07.01.09

Contact .. and the future

Posted in learning, semiotics, transition at 9:12 am by len

There is this scene in Contact where Jodie Foster’s character is making a final presentation to the board members of Haddon Enterprises, asking for money to continue the CETI project. One of the members comments that the search is more “science fiction” than science, and the good doctor responds something like this:

“Science fiction.. right.. well, have you heard of this guy who thinks man can fly? He is building this thing called an aeroplane. Crazy right? And how about trips to the moon? Science fiction right?”

Whatever the future holds, there are few who possess the vision to imagine it.
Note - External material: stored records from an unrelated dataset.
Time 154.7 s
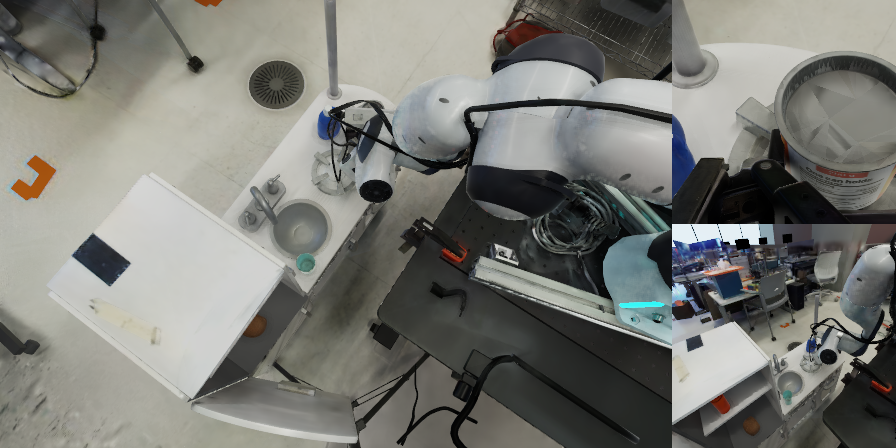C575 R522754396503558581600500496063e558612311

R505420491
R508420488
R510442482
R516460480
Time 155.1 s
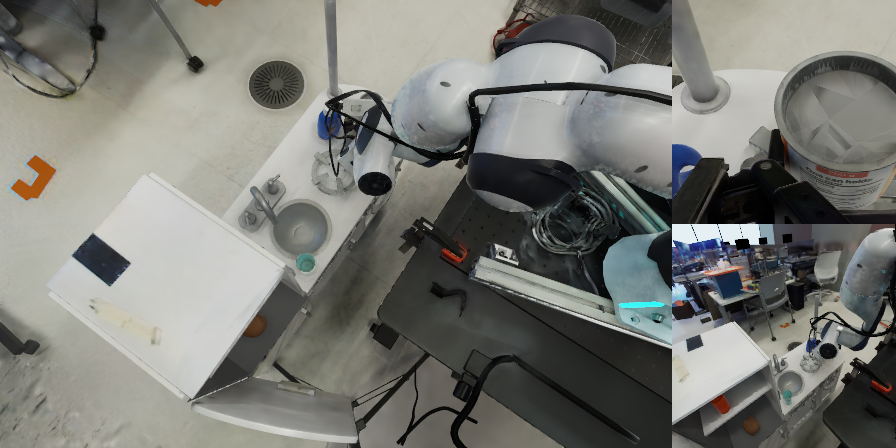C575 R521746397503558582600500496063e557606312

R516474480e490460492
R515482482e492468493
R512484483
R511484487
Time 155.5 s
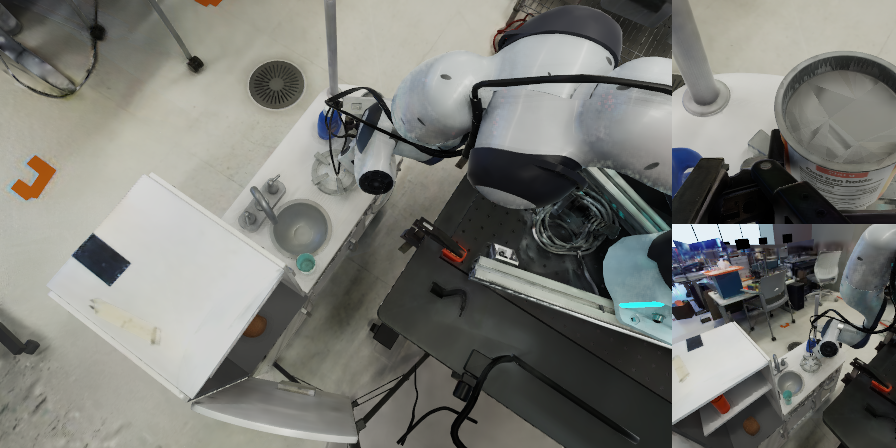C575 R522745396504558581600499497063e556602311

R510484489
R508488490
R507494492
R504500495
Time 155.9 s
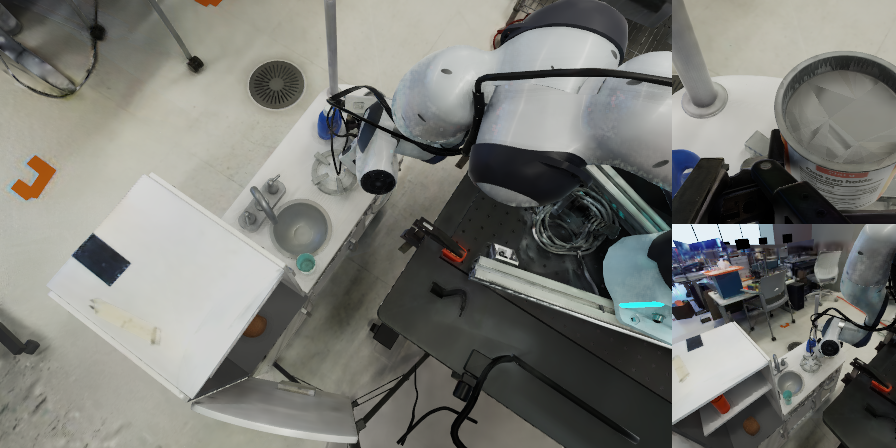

In an article in the latest issue of UTNE reader Clay Shirky writes that “The Revolution will not be Published.” About halfway through the article Clay reviews Elizabeth Eisenstein’s research into Gutenberg’s revolutionary printing press. Her interest was not so much in the press itself or its impact, but in how the press was a catalyst for change and in the cultural process that made up the revolution.

It turns out that the process was immensely chaotic.. or perhaps chaordic. He writes, “Only in retrospect were experiments undertaken during the wrenching transition to print revealed to be turning points.” He points out that key innovations didn’t seem like keys at the time. They had unintended consequences. Small perturbations were magnified in unexpected ways. He comments,

“That is what real revolutions are like. The old stuff gets broken faster than the new stuff is put in its place. The importance of any given experiment isn’t apparent in the moment; big changes stall, small changes spread. Ancient social bargains, once disrupted, can be neither mended nor quickly replaced, since any such bargain takes decades to solidify…

“And so it is today. When people demand to know how we are going to replace [all kinds of things- add your favorite institution here] .. they are demanding to be told that the old systems will not break before new systems are in place. They are demanding to be told that ancient social bargains aren’t in peril, that core institutions will be spared, that new methods of spreading information will improve previous practice rather than upending it. They are demanding to be lied to.

“There are fewer and fewer people who can convincingly tell such a lie.”